CA scale-up delays on clusters with heavy scaling activity #5769

benfain · 2023-05-18T01:01:45Z

Which component are you using?:
cluster-autoscaler

What version of the component are you using?:
Component version: v1.26.1, though we've seen the same behavior in versions 1.24.1 and 1.27.1

What k8s version are you using (kubectl version)?:
1.24

What environment is this in?:
AWS, using kops

What did you expect to happen?:
On k8s clusters with heavy scaling activity, we would expect CA to be able to scale-up in a timely manner to clear unschedulable pending pods.

What happened instead?:
There are times when we need CA to process up to 3k+ pending (unschedulable) pods and have seen significant delays in processing, sometimes up to 15 minutes before CA gets through the list and scales up nodes. We have several deployments that scale up and down by hundreds of pods often in the cluster.

During this time frame, looking at CA metrics, we noticed significantly increased latency generally but more so in the scale-up function as seen below (in seconds):

Below is a screenshot showing the delay in scale-up time. As mentioned above, you can see we peaked above 3k unschedulable pods with a lack of scaling activity during these periods. We suspect CA is struggling to churn through the list.

Anything else we need to know?:

We do not seem to be hitting pod or node level resource limits; not OOM'ing and pods/nodes are not approaching limits in general. We use node selectors for assignment. We also are not being rate-limited on the cloud provider side from what we can tell, there's just a delay before CA attempts to update the ASGs. Per the defined SLO, we are expecting no more than 60s for CA to scale-up on large clusters like ours.

We looked into running multiple replicas to help us churn through the list but by default there can only be one leader, I can't find any documentation about how well it works to run multiple replicas in parallel; under the impression that's not recommended.

Alternatively, we looked into running multiple instances of CA in a single cluster, focused on separate workloads/resources based on pod labels. I don't believe this is supported an any version of CA at this point?

The text was updated successfully, but these errors were encountered:

vadasambar · 2023-05-22T05:38:03Z

It looks like we performed scalability tests on CA 6 years ago: https://github.com/kubernetes/autoscaler/blob/master/cluster-autoscaler/proposals/scalability_tests.md

The tests above however don't seem to test time needed to scale up the nodes. Maybe it's time we did a scalability test to check how much time CA takes to scale up nodes. I guess the first thing to do here is to identify what is the bottleneck (or if there's one at all)
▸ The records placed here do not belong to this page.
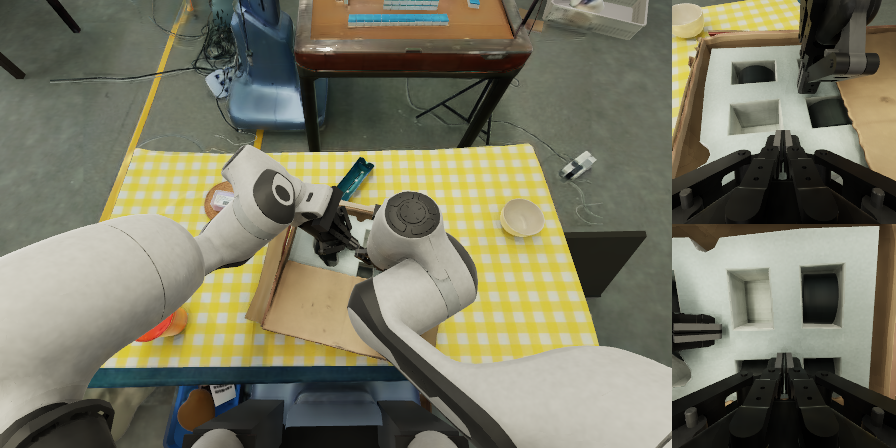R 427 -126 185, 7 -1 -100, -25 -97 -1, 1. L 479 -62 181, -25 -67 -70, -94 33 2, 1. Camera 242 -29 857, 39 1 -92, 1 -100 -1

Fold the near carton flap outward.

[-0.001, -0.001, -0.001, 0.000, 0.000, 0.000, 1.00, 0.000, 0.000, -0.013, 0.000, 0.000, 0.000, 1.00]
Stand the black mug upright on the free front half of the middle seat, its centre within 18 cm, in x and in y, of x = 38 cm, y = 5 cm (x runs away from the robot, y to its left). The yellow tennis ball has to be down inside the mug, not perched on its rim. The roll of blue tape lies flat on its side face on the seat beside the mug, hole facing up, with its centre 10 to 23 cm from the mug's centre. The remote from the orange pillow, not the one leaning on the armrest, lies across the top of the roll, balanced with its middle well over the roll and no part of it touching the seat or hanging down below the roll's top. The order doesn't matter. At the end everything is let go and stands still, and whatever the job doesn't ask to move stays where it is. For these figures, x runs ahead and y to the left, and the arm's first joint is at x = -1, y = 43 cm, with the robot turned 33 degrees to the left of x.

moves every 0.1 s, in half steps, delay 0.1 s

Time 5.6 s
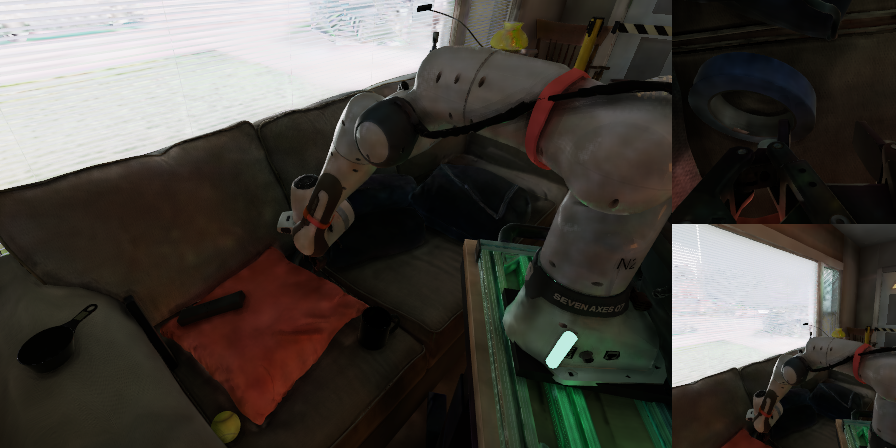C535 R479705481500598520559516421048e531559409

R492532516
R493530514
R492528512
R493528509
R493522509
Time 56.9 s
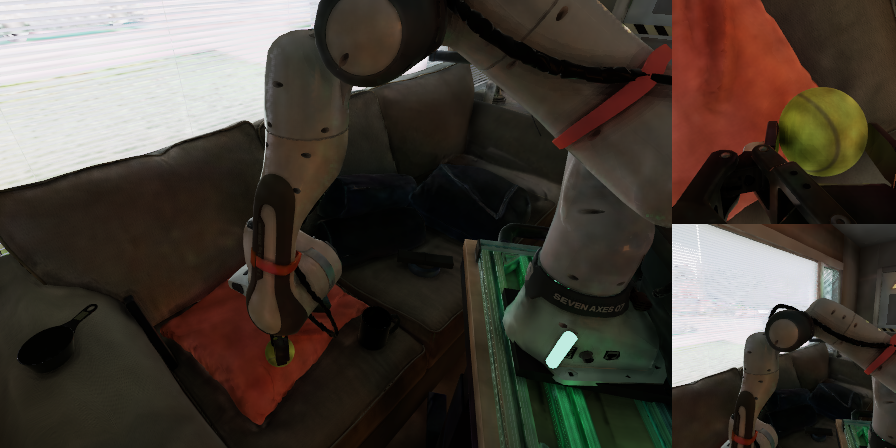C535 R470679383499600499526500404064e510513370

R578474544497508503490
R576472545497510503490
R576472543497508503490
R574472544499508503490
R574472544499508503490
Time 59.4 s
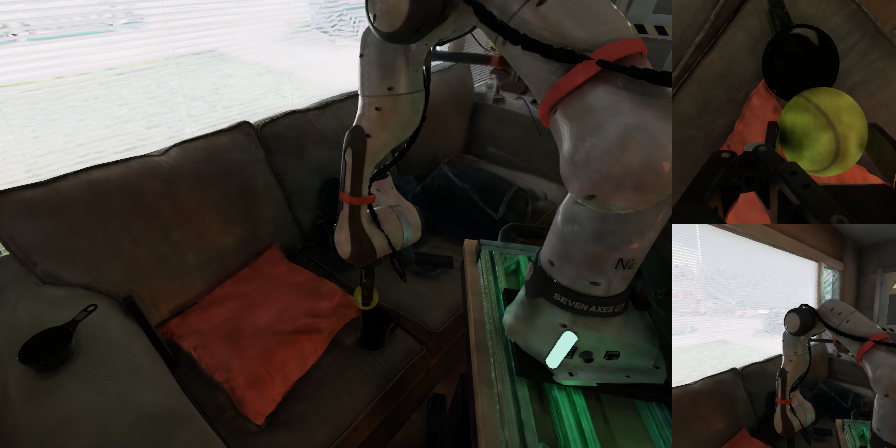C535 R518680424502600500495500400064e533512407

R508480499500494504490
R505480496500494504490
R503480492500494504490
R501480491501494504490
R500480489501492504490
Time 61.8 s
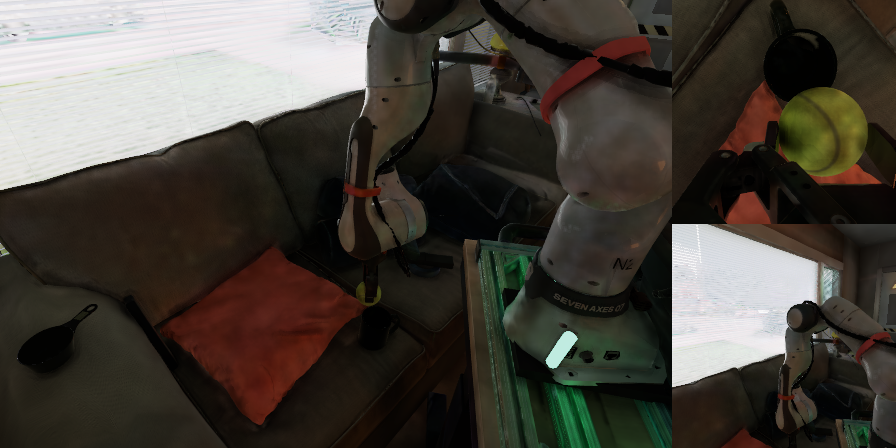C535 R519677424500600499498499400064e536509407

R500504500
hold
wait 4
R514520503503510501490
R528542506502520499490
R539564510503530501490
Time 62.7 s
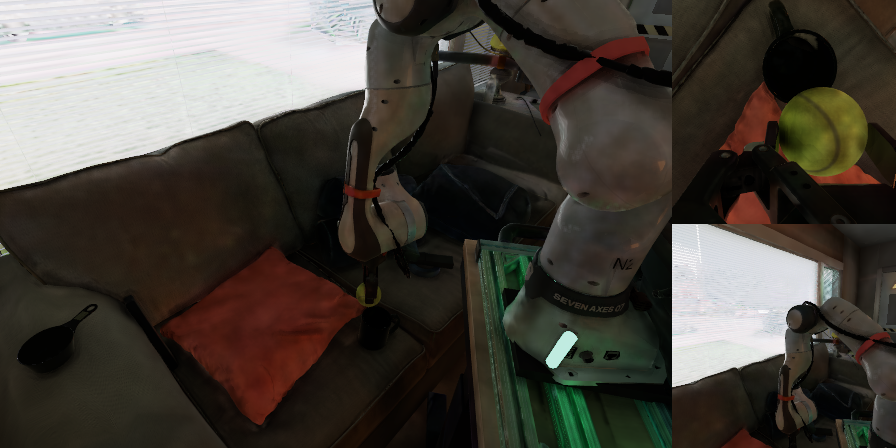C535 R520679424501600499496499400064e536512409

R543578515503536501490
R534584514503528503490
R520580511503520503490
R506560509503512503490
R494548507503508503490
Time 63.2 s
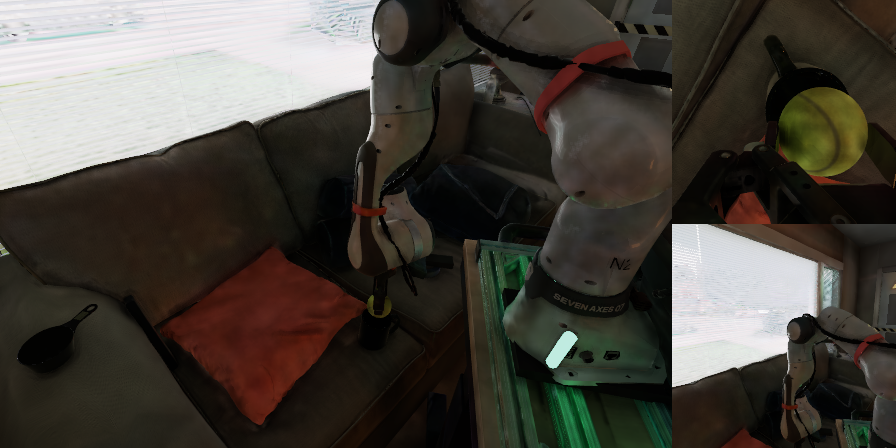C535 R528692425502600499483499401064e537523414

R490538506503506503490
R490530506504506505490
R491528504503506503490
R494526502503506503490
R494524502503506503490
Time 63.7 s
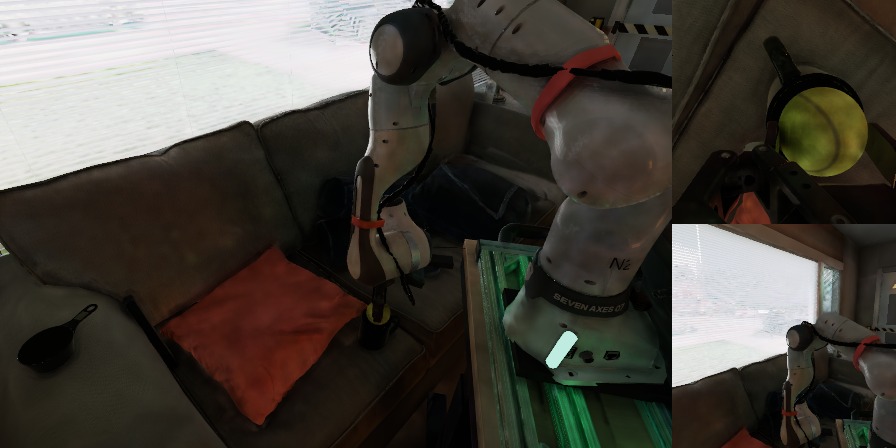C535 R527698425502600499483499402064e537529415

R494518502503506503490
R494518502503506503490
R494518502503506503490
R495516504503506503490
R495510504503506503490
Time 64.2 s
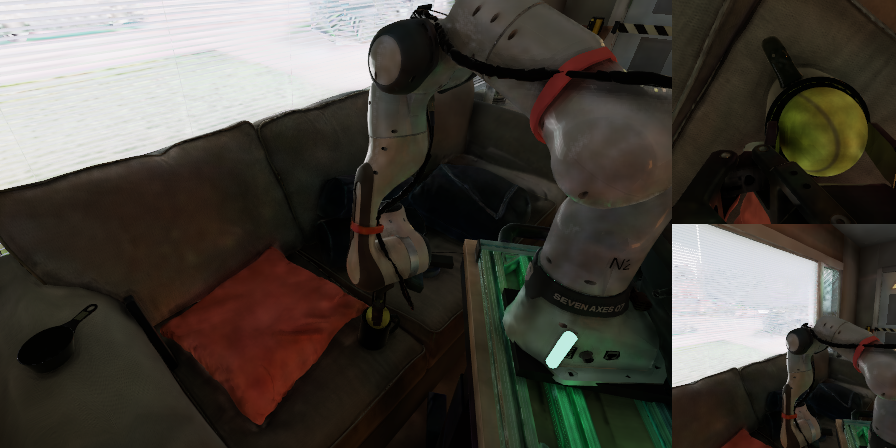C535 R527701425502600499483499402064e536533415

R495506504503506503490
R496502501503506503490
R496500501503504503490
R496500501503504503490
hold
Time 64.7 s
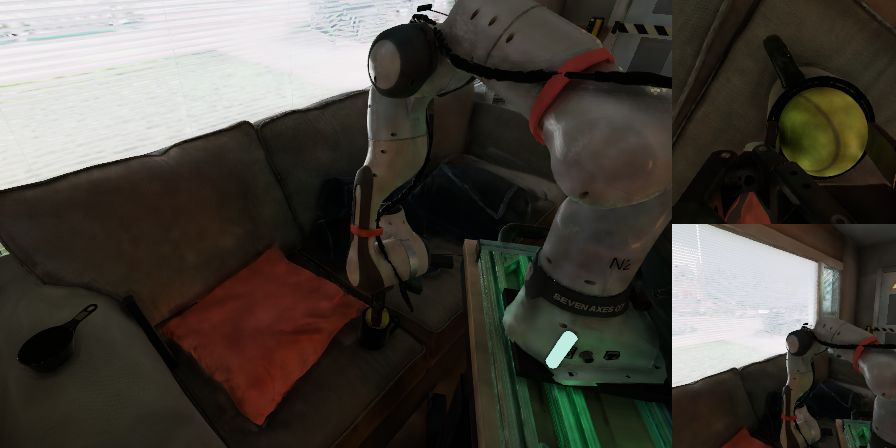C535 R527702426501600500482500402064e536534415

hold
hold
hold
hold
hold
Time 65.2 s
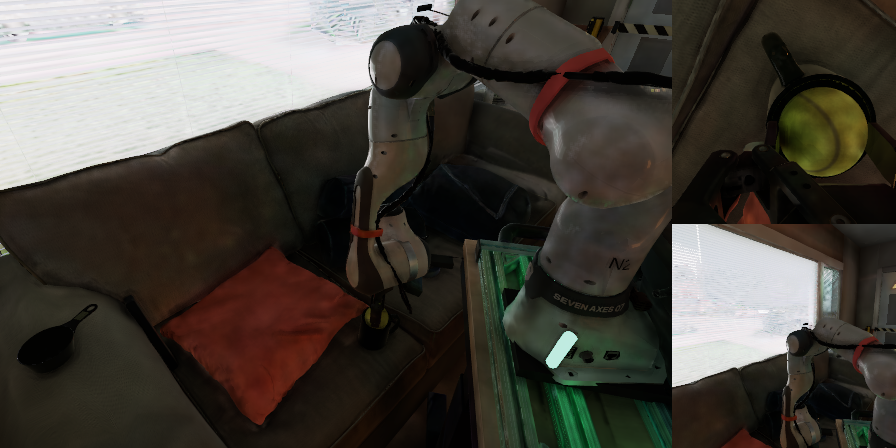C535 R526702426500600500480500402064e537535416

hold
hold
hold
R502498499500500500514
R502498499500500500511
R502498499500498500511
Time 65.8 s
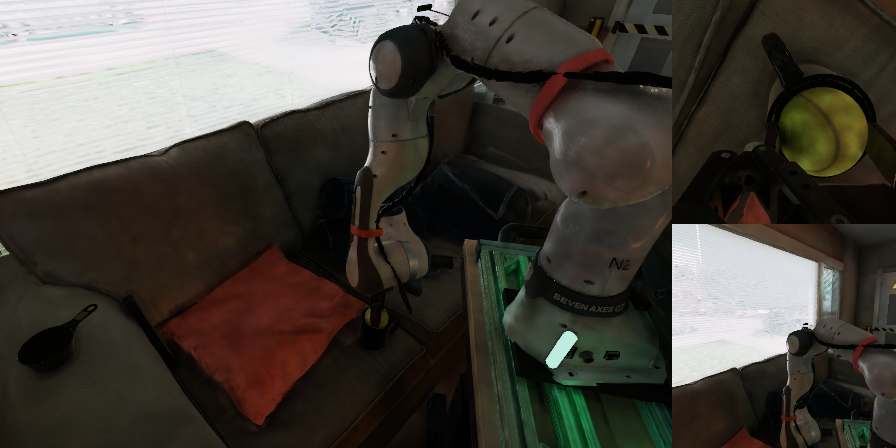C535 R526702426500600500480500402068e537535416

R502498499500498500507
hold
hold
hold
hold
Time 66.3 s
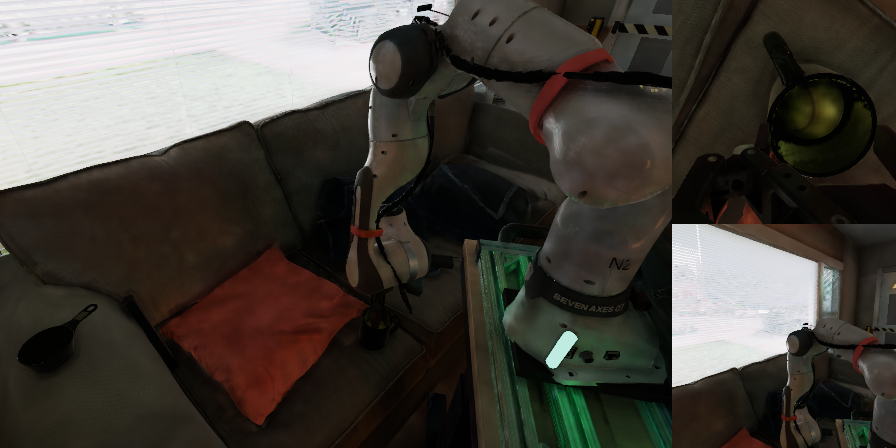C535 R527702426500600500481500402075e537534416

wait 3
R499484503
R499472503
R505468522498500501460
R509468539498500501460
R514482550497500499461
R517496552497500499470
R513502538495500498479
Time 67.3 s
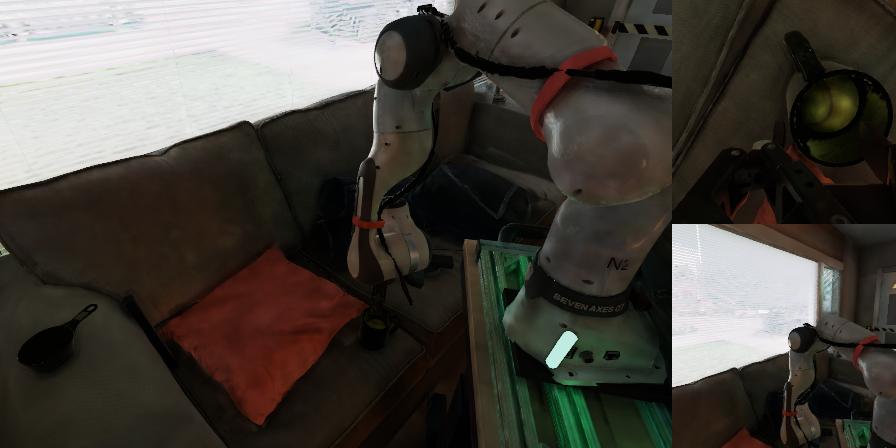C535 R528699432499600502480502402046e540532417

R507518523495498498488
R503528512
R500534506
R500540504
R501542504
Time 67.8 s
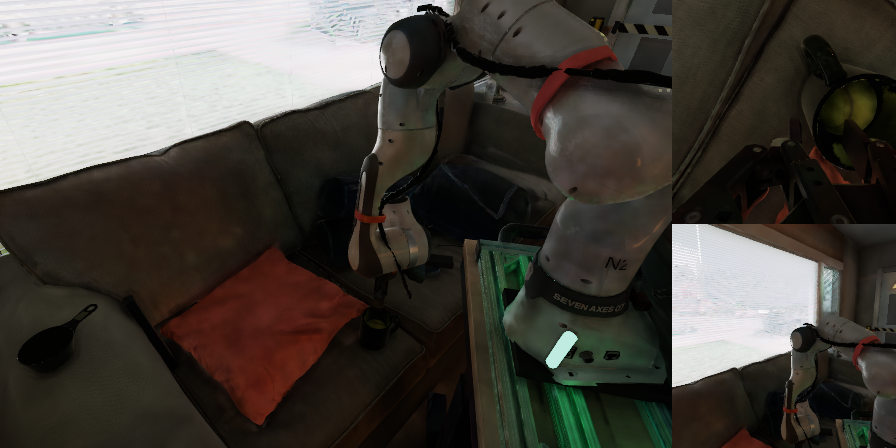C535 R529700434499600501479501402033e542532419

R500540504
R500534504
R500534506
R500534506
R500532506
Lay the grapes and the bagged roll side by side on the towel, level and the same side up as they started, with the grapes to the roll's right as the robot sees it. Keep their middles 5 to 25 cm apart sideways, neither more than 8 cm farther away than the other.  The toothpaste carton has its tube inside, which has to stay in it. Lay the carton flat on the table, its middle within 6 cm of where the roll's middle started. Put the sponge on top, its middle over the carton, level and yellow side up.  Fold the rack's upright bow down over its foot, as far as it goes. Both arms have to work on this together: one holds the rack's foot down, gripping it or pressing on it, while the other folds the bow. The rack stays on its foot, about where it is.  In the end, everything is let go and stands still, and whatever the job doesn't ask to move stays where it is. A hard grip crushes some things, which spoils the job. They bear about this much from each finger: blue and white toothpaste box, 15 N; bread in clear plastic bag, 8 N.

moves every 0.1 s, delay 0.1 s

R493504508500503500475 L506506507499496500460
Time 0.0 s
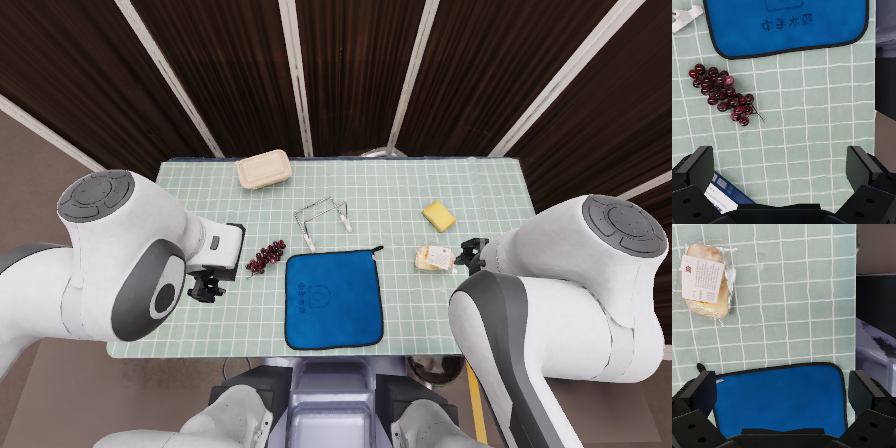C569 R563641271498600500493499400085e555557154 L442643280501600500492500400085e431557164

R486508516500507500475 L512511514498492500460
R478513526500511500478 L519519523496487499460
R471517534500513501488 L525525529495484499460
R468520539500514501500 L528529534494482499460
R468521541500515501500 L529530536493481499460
vadasambar · 2023-06-14T06:17:45Z

I performed scale test using #5820

Here's what I did:

Start running CA with kwok provider
Schedule 5k pods using a Deployment which has no taint tolerations, no node and no pod affinity and no pod topology spread constraint (any scheduling constraint in short)

Things you should know:

Every scaled up node had 12 cores of CPU and around 31.4Gi of memory, and no taints
CA has no requests and limits defined (it can consume as much CPU and memory as it wants)
Underlying kwok controller which fakes the nodes has no requests and limits defined (it can can consume as much CPU and memory as it wants)
All of this was done on a one node local kind cluster
When kwok provider is used, CA creates the nodes by itself (since there is no actual cloud provider)

(if you want to know more details, please let me know)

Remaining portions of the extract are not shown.